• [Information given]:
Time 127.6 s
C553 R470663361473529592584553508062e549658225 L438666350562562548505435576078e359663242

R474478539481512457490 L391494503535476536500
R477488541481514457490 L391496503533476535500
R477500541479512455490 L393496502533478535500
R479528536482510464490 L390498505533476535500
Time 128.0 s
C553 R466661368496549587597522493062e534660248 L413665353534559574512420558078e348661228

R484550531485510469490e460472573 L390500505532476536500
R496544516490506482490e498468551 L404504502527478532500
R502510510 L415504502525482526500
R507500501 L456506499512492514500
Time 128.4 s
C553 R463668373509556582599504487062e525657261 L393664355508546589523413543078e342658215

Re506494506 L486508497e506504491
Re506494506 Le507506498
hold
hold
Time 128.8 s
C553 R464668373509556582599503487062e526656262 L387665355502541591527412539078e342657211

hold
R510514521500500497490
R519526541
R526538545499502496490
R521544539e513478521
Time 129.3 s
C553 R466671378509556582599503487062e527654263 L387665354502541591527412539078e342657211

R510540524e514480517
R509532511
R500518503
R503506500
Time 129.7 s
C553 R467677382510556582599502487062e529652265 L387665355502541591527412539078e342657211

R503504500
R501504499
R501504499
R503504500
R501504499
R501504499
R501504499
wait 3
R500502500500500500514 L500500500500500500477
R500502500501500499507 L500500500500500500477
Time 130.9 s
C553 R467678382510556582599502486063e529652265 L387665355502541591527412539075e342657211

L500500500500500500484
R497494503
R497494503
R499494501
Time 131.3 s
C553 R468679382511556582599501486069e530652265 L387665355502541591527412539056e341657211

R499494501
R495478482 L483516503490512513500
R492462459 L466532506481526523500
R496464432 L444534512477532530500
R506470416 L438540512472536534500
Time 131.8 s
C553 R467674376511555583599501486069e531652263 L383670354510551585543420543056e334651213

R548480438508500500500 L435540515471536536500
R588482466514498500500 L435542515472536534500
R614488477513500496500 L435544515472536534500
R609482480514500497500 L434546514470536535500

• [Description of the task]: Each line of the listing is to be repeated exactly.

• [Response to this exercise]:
Time 127.6 s
C553 R470663361473529592584553508062e549658225 L438666350562562548505435576078e359663242

R474478539481512457490 L391494503535476536500
R477488541481514457490 L391496503533476535500
R477500541479512455490 L393496502533478535500
R479528536482510464490 L390498505533476535500
Time 128.0 s
C553 R466661368496549587597522493062e534660248 L413665353534559574512420558078e348661228

R484550531485510469490e460472573 L390500505532476536500
R496544516490506482490e498468551 L404504502527478532500
R502510510 L415504502525482526500
R507500501 L456506499512492514500
Time 128.4 s
C553 R463668373509556582599504487062e525657261 L393664355508546589523413543078e342658215

Re506494506 L486508497e506504491
Re506494506 Le507506498
hold
hold
Time 128.8 s
C553 R464668373509556582599503487062e526656262 L387665355502541591527412539078e342657211

hold
R510514521500500497490
R519526541
R526538545499502496490
R521544539e513478521
Time 129.3 s
C553 R466671378509556582599503487062e527654263 L387665354502541591527412539078e342657211

R510540524e514480517
R509532511
R500518503
R503506500
Time 129.7 s
C553 R467677382510556582599502487062e529652265 L387665355502541591527412539078e342657211

R503504500
R501504499
R501504499
R503504500
R501504499
R501504499
R501504499
wait 3
R500502500500500500514 L500500500500500500477
R500502500501500499507 L500500500500500500477
Time 130.9 s
C553 R467678382510556582599502486063e529652265 L387665355502541591527412539075e342657211

L500500500500500500484
R497494503
R497494503
R499494501
Time 131.3 s
C553 R468679382511556582599501486069e530652265 L387665355502541591527412539056e341657211

R499494501
R495478482 L483516503490512513500
R492462459 L466532506481526523500
R496464432 L444534512477532530500
R506470416 L438540512472536534500
Time 131.8 s
C553 R467674376511555583599501486069e531652263 L383670354510551585543420543056e334651213

R548480438508500500500 L435540515471536536500
R588482466514498500500 L435542515472536534500
R614488477513500496500 L435544515472536534500
R609482480514500497500 L434546514470536535500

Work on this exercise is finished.